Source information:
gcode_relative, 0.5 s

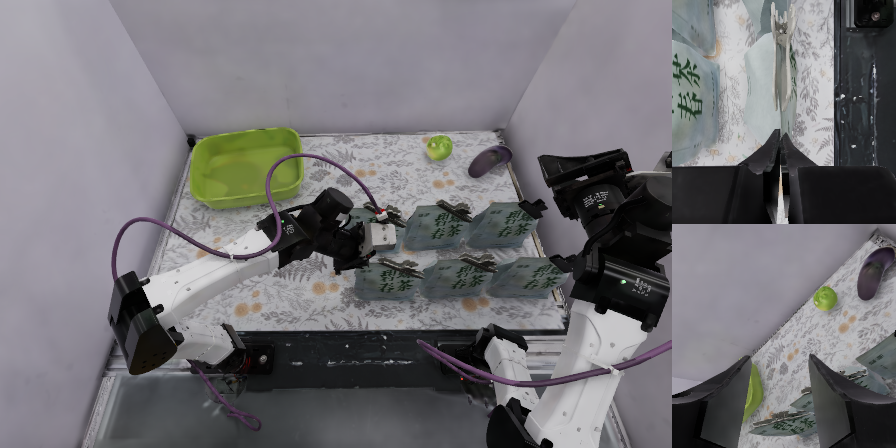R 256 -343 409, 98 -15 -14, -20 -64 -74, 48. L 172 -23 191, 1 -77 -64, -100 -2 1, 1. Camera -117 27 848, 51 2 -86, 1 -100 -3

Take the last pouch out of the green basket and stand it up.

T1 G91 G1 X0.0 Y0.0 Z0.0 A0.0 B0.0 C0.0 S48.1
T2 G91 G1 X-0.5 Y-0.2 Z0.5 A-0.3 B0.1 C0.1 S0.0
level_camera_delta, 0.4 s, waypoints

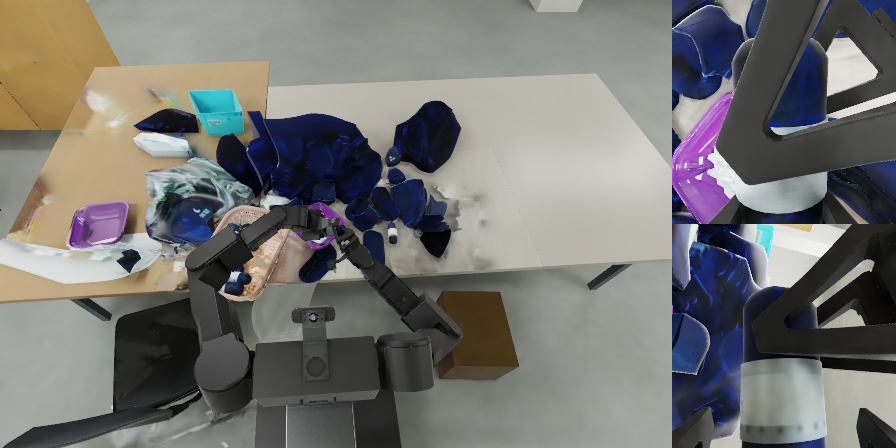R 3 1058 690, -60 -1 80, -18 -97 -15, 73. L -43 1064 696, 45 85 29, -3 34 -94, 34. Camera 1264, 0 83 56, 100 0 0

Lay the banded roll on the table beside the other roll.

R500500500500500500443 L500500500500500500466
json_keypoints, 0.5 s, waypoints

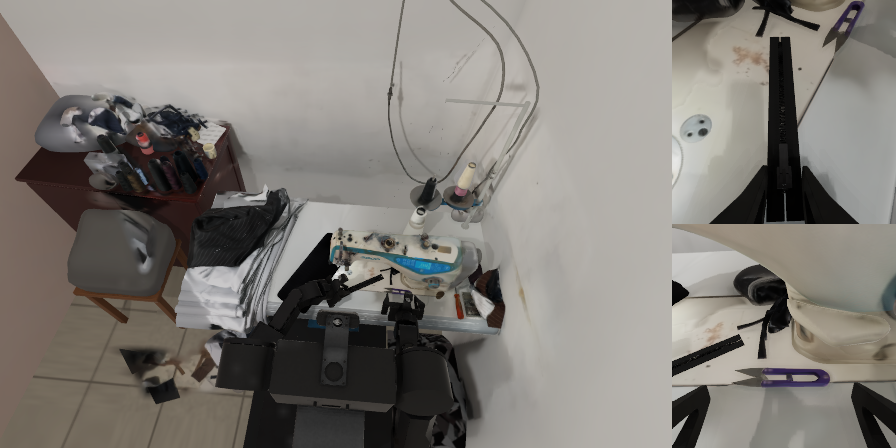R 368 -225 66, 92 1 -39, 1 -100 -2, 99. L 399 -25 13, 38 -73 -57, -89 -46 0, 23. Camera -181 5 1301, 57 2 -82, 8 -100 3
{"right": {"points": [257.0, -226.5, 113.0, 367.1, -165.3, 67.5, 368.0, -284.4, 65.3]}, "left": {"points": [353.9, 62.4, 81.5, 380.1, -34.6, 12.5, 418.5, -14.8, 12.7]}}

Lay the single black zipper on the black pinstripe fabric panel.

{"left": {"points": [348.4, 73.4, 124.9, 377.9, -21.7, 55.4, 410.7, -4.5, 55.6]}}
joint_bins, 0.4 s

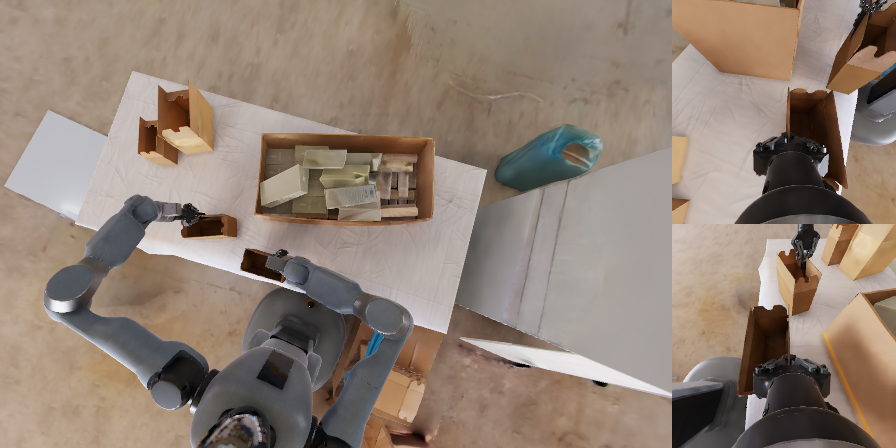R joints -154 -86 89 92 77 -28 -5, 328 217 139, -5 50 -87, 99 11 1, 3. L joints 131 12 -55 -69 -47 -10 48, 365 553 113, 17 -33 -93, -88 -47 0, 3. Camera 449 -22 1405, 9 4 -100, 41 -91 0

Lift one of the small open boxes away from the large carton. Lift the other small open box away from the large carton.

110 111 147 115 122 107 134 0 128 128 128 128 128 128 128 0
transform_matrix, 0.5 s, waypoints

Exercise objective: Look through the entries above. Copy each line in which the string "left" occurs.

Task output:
{"right": {"points": [257.0, -226.5, 113.0, 367.1, -165.3, 67.5, 368.0, -284.4, 65.3]}, "left": {"points": [353.9, 62.4, 81.5, 380.1, -34.6, 12.5, 418.5, -14.8, 12.7]}}
{"left": {"points": [348.4, 73.4, 124.9, 377.9, -21.7, 55.4, 410.7, -4.5, 55.6]}}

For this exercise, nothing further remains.